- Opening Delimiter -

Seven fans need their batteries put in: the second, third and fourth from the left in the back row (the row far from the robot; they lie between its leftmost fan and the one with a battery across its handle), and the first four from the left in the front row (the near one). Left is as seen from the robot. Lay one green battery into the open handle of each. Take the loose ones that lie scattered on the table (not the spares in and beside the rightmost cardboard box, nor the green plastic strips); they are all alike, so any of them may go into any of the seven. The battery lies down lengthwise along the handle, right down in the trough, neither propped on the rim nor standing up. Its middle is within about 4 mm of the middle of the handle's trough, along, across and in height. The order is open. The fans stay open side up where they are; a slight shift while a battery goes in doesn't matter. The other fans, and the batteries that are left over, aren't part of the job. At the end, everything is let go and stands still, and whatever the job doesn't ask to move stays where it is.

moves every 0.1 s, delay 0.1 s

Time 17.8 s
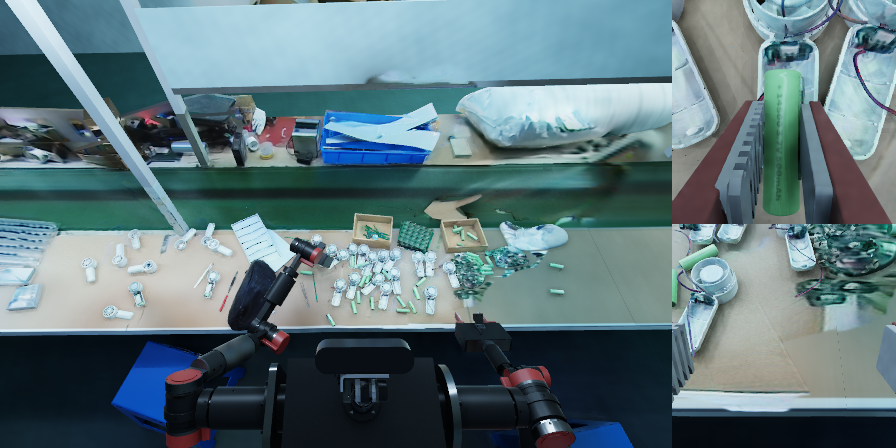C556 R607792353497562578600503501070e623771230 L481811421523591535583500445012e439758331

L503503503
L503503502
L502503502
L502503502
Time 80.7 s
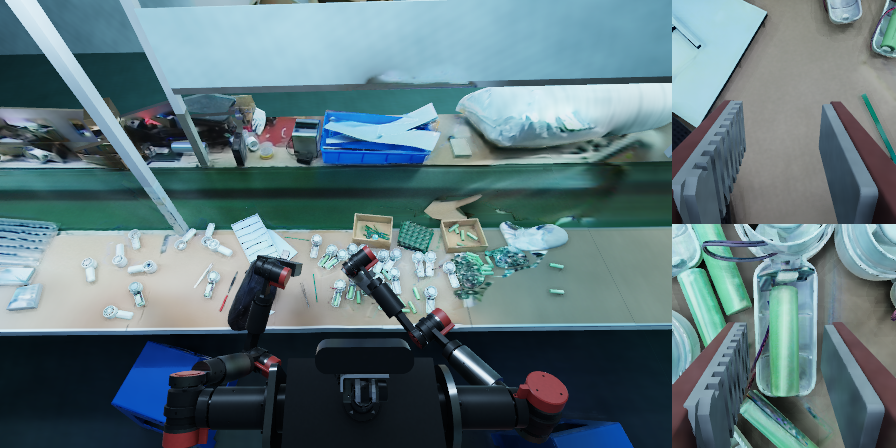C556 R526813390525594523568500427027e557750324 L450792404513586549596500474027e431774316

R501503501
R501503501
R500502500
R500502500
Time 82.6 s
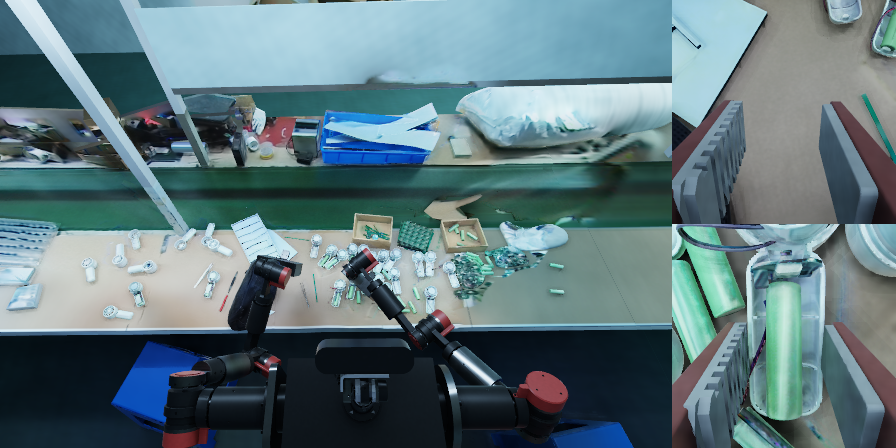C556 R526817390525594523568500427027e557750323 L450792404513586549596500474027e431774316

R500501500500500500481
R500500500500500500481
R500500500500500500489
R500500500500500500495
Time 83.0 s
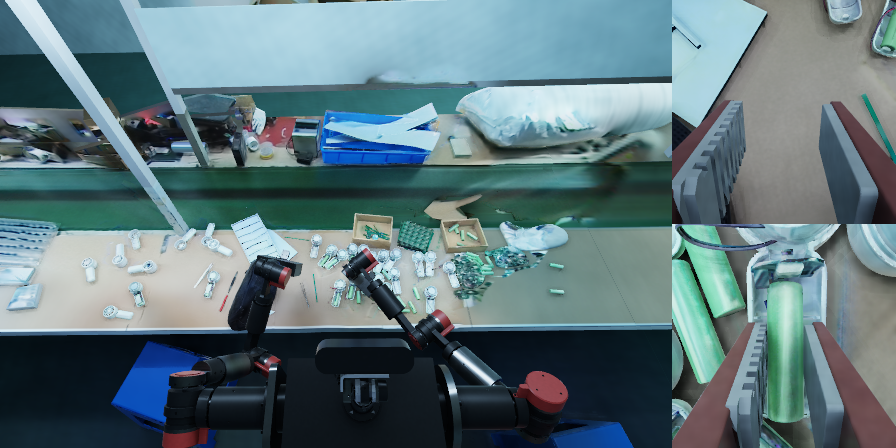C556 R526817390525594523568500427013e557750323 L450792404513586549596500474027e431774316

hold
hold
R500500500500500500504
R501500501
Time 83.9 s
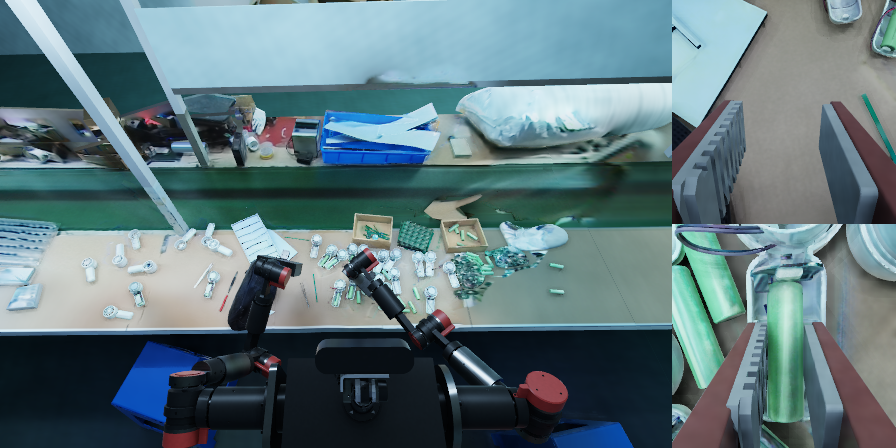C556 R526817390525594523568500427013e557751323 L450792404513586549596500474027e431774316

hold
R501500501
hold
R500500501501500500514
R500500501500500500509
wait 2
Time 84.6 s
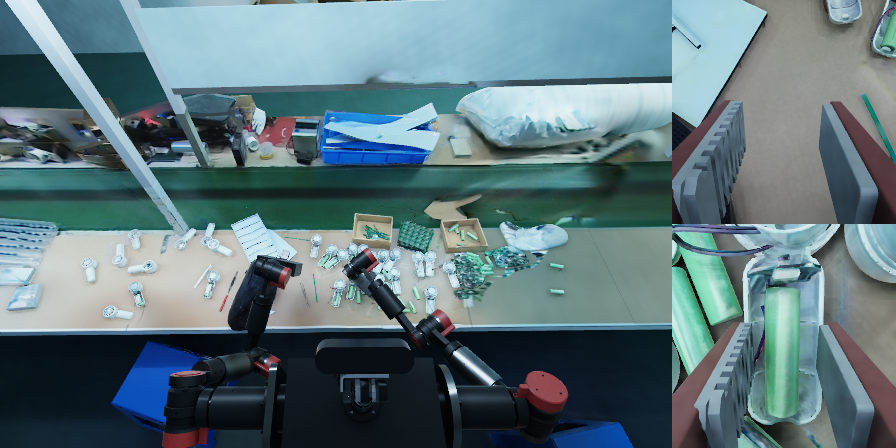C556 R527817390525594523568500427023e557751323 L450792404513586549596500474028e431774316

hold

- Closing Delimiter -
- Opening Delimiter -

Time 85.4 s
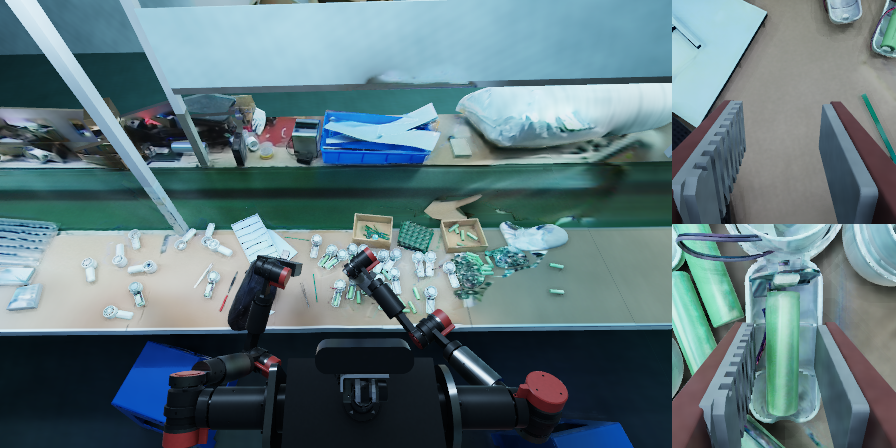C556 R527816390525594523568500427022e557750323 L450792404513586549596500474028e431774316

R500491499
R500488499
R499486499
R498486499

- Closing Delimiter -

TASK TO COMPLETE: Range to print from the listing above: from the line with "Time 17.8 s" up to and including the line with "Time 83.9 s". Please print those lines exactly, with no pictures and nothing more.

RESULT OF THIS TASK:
Time 17.8 s
C556 R607792353497562578600503501070e623771230 L481811421523591535583500445012e439758331

L503503503
L503503502
L502503502
L502503502
Time 80.7 s
C556 R526813390525594523568500427027e557750324 L450792404513586549596500474027e431774316

R501503501
R501503501
R500502500
R500502500
Time 82.6 s
C556 R526817390525594523568500427027e557750323 L450792404513586549596500474027e431774316

R500501500500500500481
R500500500500500500481
R500500500500500500489
R500500500500500500495
Time 83.0 s
C556 R526817390525594523568500427013e557750323 L450792404513586549596500474027e431774316

hold
hold
R500500500500500500504
R501500501
Time 83.9 s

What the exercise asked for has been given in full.